Но было поздно: Карл Федорыч Фукс, бодро скрипя ступеньками, уже взбегал в башенный этаж своего обиталища, похожего не то на православный храм, не то на провиантский склад.
Они виделись до этого лишь однажды, на вечере у незадачливого местного пииты Городчанинова, глупого и напыщенного старика, чьи оды некогда одобрил по доброте беспечной Державин. Фукс привез жену, похвастался новонайденными кипчакскими монетами и, умиленно покивав новым стихам казанского Хвостова, безжалостно осмеиваемого даже здешними сочинителями, пробормотав шепеляво: "Карашо, очь, очь карашо,- я только на один маленький часочек",- поехал в татарскую слободу пользовать какую-то старуху...
Но Карл Федорыч просиял такой счастливой и обильной улыбкой, так приветливо потряс руку гостя, что даже мысль о ретираде показалась Баратынскому прямым злодейством.
За обедом прислуживала Меропинька, незаметная золотушная черемиска, благоговевшая перед своими хозяевами. Она была сирота, родом из Высокой Горы - деревни, расположенной близ Энгельгардтовых Каймар. Это ничтожное обстоятельство чем-то тронуло его: Меропинька была ровесницей Настеньки, ее соседкой по деревенскому детству, по степному заволжскому воздуху... И он с удовольствием подумал о том, что скоро в Каймары, что предстоит долгое счастливое лето, в конце которого жена должна разрешиться от нового своего бремени, и что Каймары, к которым привыкалось так трудно, напоминают Мару не только именем, но также широкой степной размашистостью и резкой определенностью своих жаров и морозов.

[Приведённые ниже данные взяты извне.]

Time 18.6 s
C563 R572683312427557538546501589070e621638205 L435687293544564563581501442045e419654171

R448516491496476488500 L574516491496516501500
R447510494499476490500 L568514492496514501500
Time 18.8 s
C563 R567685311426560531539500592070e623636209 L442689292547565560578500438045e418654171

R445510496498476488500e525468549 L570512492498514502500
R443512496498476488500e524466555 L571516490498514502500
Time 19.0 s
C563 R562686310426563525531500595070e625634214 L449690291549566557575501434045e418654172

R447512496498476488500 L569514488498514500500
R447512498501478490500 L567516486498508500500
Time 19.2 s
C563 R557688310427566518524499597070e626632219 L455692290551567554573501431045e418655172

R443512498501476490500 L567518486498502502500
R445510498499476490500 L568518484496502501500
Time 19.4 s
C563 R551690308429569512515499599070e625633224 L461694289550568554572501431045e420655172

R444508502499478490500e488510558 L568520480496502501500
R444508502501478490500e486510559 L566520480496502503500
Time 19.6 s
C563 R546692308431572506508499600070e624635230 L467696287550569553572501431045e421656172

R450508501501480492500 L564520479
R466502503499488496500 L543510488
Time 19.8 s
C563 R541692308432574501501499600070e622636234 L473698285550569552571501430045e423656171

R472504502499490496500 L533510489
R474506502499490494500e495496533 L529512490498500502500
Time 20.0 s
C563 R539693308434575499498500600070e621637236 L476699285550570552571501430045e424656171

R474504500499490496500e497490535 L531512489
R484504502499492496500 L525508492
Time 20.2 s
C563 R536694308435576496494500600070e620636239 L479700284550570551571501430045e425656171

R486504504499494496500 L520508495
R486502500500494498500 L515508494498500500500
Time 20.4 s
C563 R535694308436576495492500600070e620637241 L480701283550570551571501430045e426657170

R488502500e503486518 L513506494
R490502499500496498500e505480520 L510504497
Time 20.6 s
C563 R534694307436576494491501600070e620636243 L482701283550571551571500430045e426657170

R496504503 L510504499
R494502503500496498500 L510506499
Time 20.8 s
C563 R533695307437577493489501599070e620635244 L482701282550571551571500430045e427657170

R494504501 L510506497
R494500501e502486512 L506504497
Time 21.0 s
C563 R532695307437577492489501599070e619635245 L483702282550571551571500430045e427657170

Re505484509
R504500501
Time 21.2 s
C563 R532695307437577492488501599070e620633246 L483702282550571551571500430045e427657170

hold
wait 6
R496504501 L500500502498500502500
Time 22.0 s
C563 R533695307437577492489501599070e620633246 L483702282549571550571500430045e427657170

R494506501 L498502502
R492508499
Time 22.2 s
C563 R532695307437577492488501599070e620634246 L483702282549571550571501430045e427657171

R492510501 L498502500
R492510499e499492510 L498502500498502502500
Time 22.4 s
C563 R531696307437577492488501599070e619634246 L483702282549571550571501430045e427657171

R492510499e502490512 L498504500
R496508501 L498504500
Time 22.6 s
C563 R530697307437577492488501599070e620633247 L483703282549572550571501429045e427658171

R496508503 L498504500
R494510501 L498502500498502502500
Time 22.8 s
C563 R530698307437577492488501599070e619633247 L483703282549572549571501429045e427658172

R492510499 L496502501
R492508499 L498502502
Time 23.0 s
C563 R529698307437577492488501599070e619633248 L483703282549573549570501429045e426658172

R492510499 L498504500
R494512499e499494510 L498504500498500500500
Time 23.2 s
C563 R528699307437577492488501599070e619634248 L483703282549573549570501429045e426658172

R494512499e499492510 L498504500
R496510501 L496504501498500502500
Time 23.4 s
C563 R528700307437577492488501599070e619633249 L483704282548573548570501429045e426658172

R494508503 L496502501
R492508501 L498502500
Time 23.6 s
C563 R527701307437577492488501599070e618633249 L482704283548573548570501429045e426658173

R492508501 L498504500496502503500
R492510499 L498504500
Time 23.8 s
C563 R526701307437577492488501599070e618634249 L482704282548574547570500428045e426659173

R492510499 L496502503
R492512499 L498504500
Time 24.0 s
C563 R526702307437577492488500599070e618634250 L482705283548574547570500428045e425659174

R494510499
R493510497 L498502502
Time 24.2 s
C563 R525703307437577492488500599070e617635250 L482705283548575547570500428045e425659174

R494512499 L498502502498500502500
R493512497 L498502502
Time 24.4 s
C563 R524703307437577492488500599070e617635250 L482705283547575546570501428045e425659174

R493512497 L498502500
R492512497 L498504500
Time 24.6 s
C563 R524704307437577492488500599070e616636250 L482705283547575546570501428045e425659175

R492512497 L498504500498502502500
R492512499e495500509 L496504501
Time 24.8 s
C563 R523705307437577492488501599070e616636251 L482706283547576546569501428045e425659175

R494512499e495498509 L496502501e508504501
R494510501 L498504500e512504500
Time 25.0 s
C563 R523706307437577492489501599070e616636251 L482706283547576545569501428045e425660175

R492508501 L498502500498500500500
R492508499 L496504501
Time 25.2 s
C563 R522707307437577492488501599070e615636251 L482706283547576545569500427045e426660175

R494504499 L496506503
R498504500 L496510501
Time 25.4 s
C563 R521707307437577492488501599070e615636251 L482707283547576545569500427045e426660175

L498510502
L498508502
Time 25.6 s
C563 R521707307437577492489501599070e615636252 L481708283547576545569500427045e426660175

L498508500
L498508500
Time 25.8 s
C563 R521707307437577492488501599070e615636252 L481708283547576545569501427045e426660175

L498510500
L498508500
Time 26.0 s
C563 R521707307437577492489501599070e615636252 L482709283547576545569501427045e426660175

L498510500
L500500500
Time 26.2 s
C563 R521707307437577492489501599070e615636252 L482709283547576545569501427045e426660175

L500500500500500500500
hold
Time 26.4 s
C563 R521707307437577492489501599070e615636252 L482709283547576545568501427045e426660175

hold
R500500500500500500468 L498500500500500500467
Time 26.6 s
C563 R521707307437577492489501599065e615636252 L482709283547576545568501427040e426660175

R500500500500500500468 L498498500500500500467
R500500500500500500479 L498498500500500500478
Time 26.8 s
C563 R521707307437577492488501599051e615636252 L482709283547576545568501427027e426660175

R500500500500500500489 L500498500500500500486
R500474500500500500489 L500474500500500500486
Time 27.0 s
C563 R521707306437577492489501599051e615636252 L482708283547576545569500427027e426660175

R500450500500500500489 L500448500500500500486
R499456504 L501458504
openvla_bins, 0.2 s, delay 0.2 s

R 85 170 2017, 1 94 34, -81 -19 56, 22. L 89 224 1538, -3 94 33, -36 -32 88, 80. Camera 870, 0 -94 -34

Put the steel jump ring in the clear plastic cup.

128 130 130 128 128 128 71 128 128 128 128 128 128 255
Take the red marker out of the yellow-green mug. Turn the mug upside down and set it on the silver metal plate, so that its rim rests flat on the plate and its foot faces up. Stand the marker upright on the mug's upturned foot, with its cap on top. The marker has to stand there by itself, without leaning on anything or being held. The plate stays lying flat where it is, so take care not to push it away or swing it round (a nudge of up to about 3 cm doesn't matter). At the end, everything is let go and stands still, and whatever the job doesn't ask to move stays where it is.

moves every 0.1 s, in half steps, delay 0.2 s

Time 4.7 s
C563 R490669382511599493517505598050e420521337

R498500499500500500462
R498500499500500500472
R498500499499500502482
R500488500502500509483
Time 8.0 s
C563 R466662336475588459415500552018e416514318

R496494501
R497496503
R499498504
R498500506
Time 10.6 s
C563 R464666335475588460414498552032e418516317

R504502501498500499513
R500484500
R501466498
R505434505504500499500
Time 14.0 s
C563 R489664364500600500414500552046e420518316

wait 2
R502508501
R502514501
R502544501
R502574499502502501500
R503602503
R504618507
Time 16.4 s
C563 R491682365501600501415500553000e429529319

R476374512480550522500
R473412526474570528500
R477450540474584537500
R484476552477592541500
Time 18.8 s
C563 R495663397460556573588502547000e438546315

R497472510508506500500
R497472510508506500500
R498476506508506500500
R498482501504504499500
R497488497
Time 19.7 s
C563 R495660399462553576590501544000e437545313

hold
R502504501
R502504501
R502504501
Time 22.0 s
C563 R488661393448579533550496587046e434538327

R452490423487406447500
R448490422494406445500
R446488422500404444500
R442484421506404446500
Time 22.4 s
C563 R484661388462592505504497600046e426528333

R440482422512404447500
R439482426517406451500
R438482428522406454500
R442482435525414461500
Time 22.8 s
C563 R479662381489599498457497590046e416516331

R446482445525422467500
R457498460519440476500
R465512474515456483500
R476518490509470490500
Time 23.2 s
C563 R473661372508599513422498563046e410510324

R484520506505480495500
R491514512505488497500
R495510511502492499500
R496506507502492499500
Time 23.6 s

Фукс с уморительной старательностью рассказывал, какая проказница была Меропинька в детстве: однажды напугала до смерти всю прислугу, явившись к обеду в ожерелье из живых извивающихся ужей, а вдругорядь (Фукс произнес: фтрукорядь) утащила из кабинета череп, надела на палку и, завернув в простыню, выставила на балконе - к ужасу соседей и прохожих, нажаловавшихся самому губернатору Жеванову.
- Педный, педный,- сокрушенно примолвил доктор. - Умер прошлый код холерой. Николи не полел и фтрук умер.
- Ты сам, друг мой, чуть не умер,- укоризненно напомнила Александра Андреевна.- Поверите ли, любезный Евгений Абрамович,- спал не более двух часов в сутки, собственноручно обмывал больных, чуть не к каждому на дом ездил!